Each composition is sprayed on a substrate made of EVA foam and leather uppers and utverjdayut as described in example 1, and evaluate education adhesion and the formation of bubbles, as shown in table 9.

Table 9
CompositionThe substrate shoesInitial adhesionAfter 10 days of testing water resistance of Adhesion/bubbles
Aluminum paint pastaThe inner part of the sole from EVA foam55 / lack of education bubbles
Aluminum paint pastaLeather uppers53 / moderate bubbles
Blue nano-pigment-dispersed polyurethane acrylic dyeThe inner part of the sole from EVA foam55 / lack of education bubbles
Blue nano-pigment-dispersed polyurethane acrylic dyeThe skin is the initial uppers 31 / minor bubbles

As shown in table 9, the inner part of the sole from EVA foam and leather uppers test for determining the initial adhesion according to ASTM D3359. EVA foam shows the value of the initial adhesion value of 5 on a scale of 1-5, no breakages and 100% adhesion. Leather upper has some blistering and peeling in some areas, despite the fact that the results for the aluminum paste on the leather uppers were within specifications for adhesive industrial shoes method of transverse notches, but the magnitude of 3-5 passes on a scale of 1-5.
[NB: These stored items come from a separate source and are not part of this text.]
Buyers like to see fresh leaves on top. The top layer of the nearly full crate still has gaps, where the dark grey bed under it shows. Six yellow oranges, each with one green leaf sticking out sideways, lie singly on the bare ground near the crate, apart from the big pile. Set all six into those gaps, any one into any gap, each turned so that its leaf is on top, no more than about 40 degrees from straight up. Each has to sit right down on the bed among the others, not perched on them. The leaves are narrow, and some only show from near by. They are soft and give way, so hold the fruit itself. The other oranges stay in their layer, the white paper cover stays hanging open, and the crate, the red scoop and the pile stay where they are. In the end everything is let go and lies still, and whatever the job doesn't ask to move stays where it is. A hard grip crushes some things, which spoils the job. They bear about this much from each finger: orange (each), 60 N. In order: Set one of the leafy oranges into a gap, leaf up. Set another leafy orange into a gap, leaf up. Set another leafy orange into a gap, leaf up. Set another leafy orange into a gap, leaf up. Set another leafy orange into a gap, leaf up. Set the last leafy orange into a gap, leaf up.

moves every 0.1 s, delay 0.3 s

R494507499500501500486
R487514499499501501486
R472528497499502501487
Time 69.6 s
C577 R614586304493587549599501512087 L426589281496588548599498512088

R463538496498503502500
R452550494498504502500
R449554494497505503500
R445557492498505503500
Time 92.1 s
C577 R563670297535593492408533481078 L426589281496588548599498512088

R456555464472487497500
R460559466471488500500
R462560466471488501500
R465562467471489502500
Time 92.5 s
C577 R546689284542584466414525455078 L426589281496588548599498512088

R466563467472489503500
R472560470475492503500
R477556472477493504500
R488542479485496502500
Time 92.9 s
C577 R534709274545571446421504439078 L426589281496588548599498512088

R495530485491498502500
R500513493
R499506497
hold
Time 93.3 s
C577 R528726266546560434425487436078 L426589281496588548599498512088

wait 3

Table 9 shows that the coatings covering EVA foam and leather upper, exposed to 100% relative humidity at 100°F for 10 days and measure the adhesion and blistering after moisture tests in accordance with ASTM D714. The inner part of the sole from EVA foam shows 5 on a scale of 1-5 for adhesion after moisture tests, no breakages, 100% adhesion, and no blistering. Leather uppers shows the worst adhesion after moisture tests with some bubbles.

EXAMPLE 6

The coating composition obtained by mixing 47.49 g of the polyurethane dispersion of example 2 with 12.40 g CARBOLITE V02-L2 and 40.11 g photo is of great urethaneacrylate in the beaker. The photochromic urethaneacrylate is produced by adding the ingredients shown in table 10 in the described order in chetyrehmetrovuyu flask with an electronic temperature probe, mechanical stirrer, a refrigerator and a heating jacket.

1Blue photochromic dye 3,3-di(4-methoxyphenyl)-6,11, 13-trimethyl-13(2-(2-(2-hydroxyethoxy)ethoxy)ethoxy)-3H, 13H-indeno[2,1-f]naphthas-n-[1,2-b]Piran
Table 10
Photochromic urethane acrylate
Filler And
Toluene18.33 g
Blue photochromic dye13.03 g
Dibutylamino dilaurate0.01 g
Bottled hydroxytrol0.01 g
Filler
Composition D26.6 g
Filler
Composition E32.69 g
Filler D
Toluene4.0 g
22-heptyl-3,4-bis(9-isocyanate)-1-pentyl-cyclohexane
32-(decapsulation)acrylate

Filler And stirred flask and heated to a temperature of 90°C for 30 minutes. The filler is added to the mixture and the mixture was kept at 90°C for 60 minutes. The fillers C and D are added to and maintained at a temperature of 90°C for 30 minutes. The photochromic urethaneacrylate - dark blue liquid with a nonvolatile content of 53.4%, measured at 110°C for one hour.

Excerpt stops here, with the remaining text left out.